斗篷上的落雪漸漸融化,潮濕的寒氣透過布料將肌膚激的冰涼,她連換件衣裳的心思都沒有,緩緩站起來去翻她的妝奩。
金釵鈿合、琳琅滿目,她胡亂翻了一通,最終在角落裡挑出個粉青玉鐲。
屋內昏暗,她特意添油點了燈,將玉鐲戴到腕上後伸到光下,燭火噗噗,正透過清潤的玉面燃燒著,她用手擺弄著玉鐲細細觀摩。
銀月正好回來,瞧見她縮在燭光下,白璧無瑕的面頰被映出朝霞般的艷色,連帶著身上霜色的斗篷都染上一層朦朧的光影,她緩步上前叫了聲姑娘,「您這是在做什麼呢?」
姜漣回過身來,將細腕伸到她跟前,停頓片刻後又垂下手臂遮住玉鐲,抬頭問道:「這樣大致瞧一眼,能看到這隻鐲子的內里嗎?」
銀月不明白她的用意,詫異地搖搖頭,「只能瞧見外頭。
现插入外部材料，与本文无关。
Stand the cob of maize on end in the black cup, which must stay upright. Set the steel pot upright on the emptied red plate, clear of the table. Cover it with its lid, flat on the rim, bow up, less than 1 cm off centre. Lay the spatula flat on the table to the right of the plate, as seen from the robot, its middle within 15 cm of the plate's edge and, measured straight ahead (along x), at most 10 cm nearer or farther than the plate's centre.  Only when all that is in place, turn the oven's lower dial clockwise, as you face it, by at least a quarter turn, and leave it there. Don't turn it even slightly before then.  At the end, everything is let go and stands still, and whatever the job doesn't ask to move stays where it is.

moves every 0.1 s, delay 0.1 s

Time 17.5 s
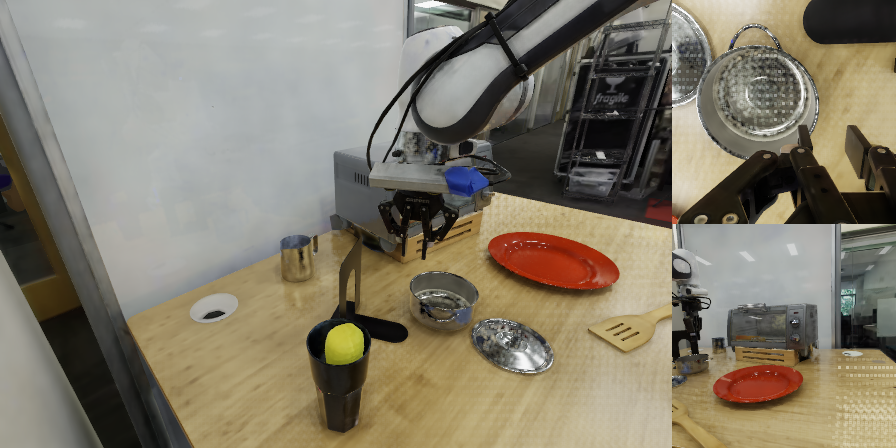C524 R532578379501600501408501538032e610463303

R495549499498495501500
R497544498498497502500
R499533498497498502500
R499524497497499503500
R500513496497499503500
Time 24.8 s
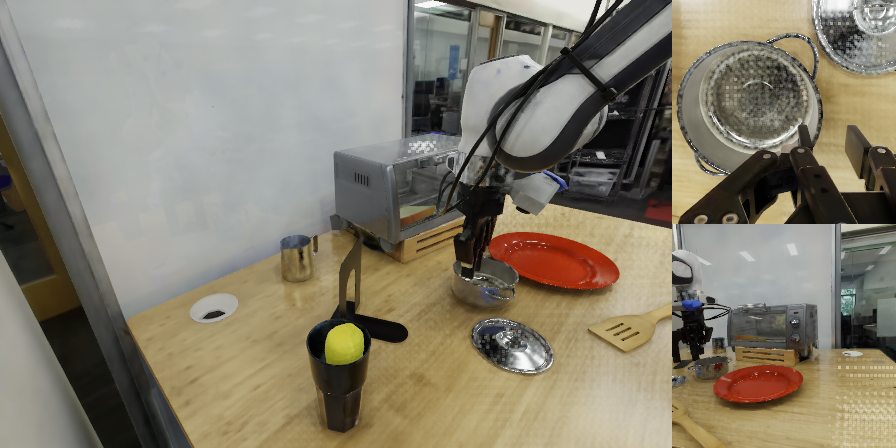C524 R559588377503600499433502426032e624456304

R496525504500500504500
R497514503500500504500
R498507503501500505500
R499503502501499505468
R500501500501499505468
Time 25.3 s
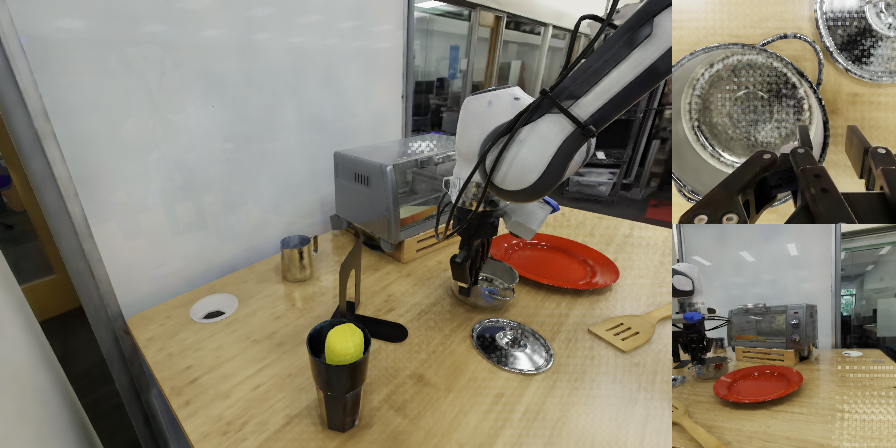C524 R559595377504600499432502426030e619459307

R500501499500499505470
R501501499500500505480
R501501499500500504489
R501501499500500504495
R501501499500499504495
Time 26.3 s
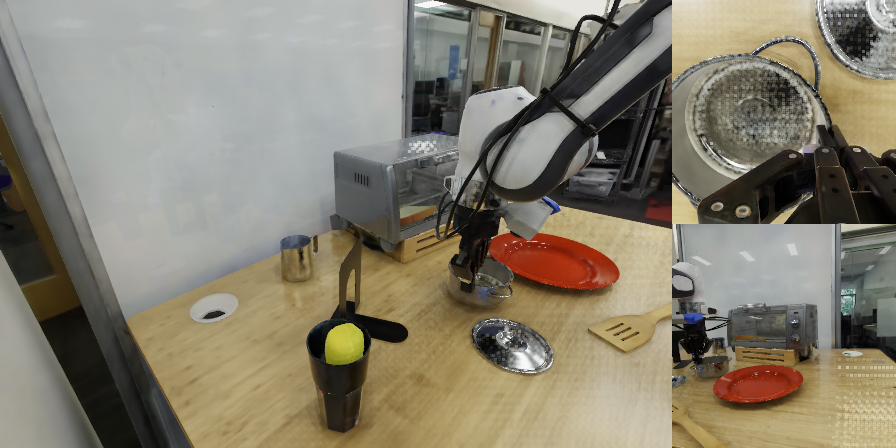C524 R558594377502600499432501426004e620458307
」
「那就好。」姜漣鬆了口氣,扯出絲帕一點點擦著玉鐲。
「姑娘不是不愛戴玉鐲,怎麼突然找出這個來?」銀月為她解去身上的斗篷,接在手裡冰涼一片,連身上的衣裳都帶著潮氣,不禁開口念叨:「姑娘回來沒有撐傘嗎?衣裳都濕了,回來怎麼不先換件乾淨的?」
說著,已經忘了玉鐲的事情,轉頭又要去找新的衣裳,銀月是風風火火的性子,樣樣都想要顧及到,姜漣早已經習慣這面面俱到的關切,但此時卻不是在意瑣事的時候。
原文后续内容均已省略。